Added by mkittler 11 months ago. Updated 9 months ago.

Status:
Resolved
Priority:
Low
Assignee:
Category:
Concrete Bugs
Target version:
Start date:
2020-09-02
Due date:
2020-11-14
% Done:

0%

Estimated time:
Difficulty:

Description

Observation

It looks like the videoencoder could not be started or got stuck before it could create the video file:

[2020-09-02T04:31:14.339 CEST] [debug] Backend process died, backend errors are reported below in the following lines:
Encoder not accepting data at /usr/lib/os-autoinst/backend/baseclass.pm line 157.

[2020-09-02T04:31:14.341 CEST] [info] ::: OpenQA::Qemu::Proc::save_state: Saving QEMU state to qemu_state.json
[2020-09-02T04:31:16.395 CEST] [debug] Passing remaining frames to the video encoder
[2020-09-02T04:31:16.395 CEST] [debug] Unable to pass remaining frames to video encoder: Encoder not accepting data at /usr/lib/os-autoinst/backend/baseclass.pm line 157.
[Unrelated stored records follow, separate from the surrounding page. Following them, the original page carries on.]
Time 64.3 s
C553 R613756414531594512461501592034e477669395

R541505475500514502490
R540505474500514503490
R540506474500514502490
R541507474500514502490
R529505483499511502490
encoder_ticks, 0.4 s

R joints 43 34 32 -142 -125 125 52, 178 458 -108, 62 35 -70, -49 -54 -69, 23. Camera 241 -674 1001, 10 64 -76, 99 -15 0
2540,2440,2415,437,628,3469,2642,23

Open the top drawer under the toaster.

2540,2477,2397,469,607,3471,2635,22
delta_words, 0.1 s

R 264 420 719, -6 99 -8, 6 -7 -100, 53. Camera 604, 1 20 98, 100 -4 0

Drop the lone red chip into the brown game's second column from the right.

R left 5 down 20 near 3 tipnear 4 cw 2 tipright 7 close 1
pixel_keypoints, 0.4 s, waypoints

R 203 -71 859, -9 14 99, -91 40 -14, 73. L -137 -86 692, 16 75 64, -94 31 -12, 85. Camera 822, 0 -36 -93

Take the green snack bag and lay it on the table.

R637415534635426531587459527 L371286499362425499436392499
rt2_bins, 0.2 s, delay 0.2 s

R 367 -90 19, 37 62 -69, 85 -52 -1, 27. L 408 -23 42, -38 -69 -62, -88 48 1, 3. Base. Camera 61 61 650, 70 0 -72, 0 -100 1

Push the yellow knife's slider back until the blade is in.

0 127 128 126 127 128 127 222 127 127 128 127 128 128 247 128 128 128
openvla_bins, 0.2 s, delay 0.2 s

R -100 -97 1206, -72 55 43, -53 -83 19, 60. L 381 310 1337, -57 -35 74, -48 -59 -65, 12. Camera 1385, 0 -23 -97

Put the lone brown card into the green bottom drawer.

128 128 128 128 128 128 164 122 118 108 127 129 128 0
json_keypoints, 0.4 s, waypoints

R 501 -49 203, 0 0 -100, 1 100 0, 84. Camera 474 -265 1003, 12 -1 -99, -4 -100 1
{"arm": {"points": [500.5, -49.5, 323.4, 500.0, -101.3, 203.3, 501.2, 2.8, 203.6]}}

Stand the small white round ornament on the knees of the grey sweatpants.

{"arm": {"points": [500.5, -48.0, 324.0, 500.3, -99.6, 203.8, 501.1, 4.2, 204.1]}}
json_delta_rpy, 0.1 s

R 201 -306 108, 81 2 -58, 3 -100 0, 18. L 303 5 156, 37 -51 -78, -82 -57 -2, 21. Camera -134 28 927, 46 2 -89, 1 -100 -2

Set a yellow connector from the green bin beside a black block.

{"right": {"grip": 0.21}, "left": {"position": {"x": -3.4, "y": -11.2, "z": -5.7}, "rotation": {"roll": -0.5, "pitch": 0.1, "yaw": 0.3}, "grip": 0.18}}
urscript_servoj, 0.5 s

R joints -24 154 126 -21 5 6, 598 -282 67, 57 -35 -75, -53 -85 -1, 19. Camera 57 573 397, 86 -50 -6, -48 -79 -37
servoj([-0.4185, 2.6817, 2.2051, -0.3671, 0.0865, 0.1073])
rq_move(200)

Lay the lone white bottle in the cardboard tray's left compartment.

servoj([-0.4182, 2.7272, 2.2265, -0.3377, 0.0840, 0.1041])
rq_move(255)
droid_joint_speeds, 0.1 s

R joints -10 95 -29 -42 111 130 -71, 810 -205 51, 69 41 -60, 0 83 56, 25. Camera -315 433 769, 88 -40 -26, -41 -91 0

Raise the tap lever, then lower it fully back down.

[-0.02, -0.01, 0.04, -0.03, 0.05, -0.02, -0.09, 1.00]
[2020-09-02T04:31:16.395 CEST] [debug] Waiting for video encoder to finalize the video
[2020-09-02T04:31:16.395 CEST] [debug] The built-in video encoder (pid 7856) terminated

job reference: https://openqa.suse.de/tests/4628195

Steps to reproduce

  • Look for references of this ticket detected on o3 and osd:
for i in o3 osd; do ssh $i "sudo -u geekotest psql openqa -c \"select jobs.id,t_finished,state,result,test,reason,host from jobs, comments, workers where t_finished >= '2020-01-01' and jobs.assigned_worker_id = workers.id and jobs.id = comments.job_id and comments.text ~ 'poo#70873' order by t_finished desc limit 20;\""; done

Suggestions

  • DONE: Let's see whether it happens more often. Maybe the error handling when starting the video encoder could be improved. yes, happened multiple times on both o3 and osd
  • Check our test code coverage for the code in question, e.g. backend/baseclass.pm line 157
  • Try to simulate failures in local tests, e.g. kill video encoder while a test is running
  • Improve the error handling, e.g. extend the die message to inform about if the corresponding process is still there, etc.

Related issues

Related to openQA Project - action #67342: Support using a "generic" video encoder like ffmpeg instead of only relying on the one provided by os-autoinst itselfResolved2020-05-27

Related to openQA Infrastructure - coordination #68923: [epic] Use external videoencoder in production auto_review:"External encoder not accepting data"Blocked2020-11-13

Copied to openQA Project - action #81002: Test incompletes with auto_review:"(?s)openqa.suse.de.*Encoder not accepting data.*Uploading video":retry but video is thereNew

History

#1 Updated by okurz 11 months ago

  • Related to action #67342: Support using a "generic" video encoder like ffmpeg instead of only relying on the one provided by os-autoinst itself added

#2 Updated by okurz 11 months ago

  • Related to coordination #68923: [epic] Use external videoencoder in production auto_review:"External encoder not accepting data" added

#3 Updated by okurz 11 months ago

  • Category set to Concrete Bugs
  • Target version set to Ready

I added the two related tickets regarding "external encoder" not assuming that any external encoder is used but that related code changes could have caused this.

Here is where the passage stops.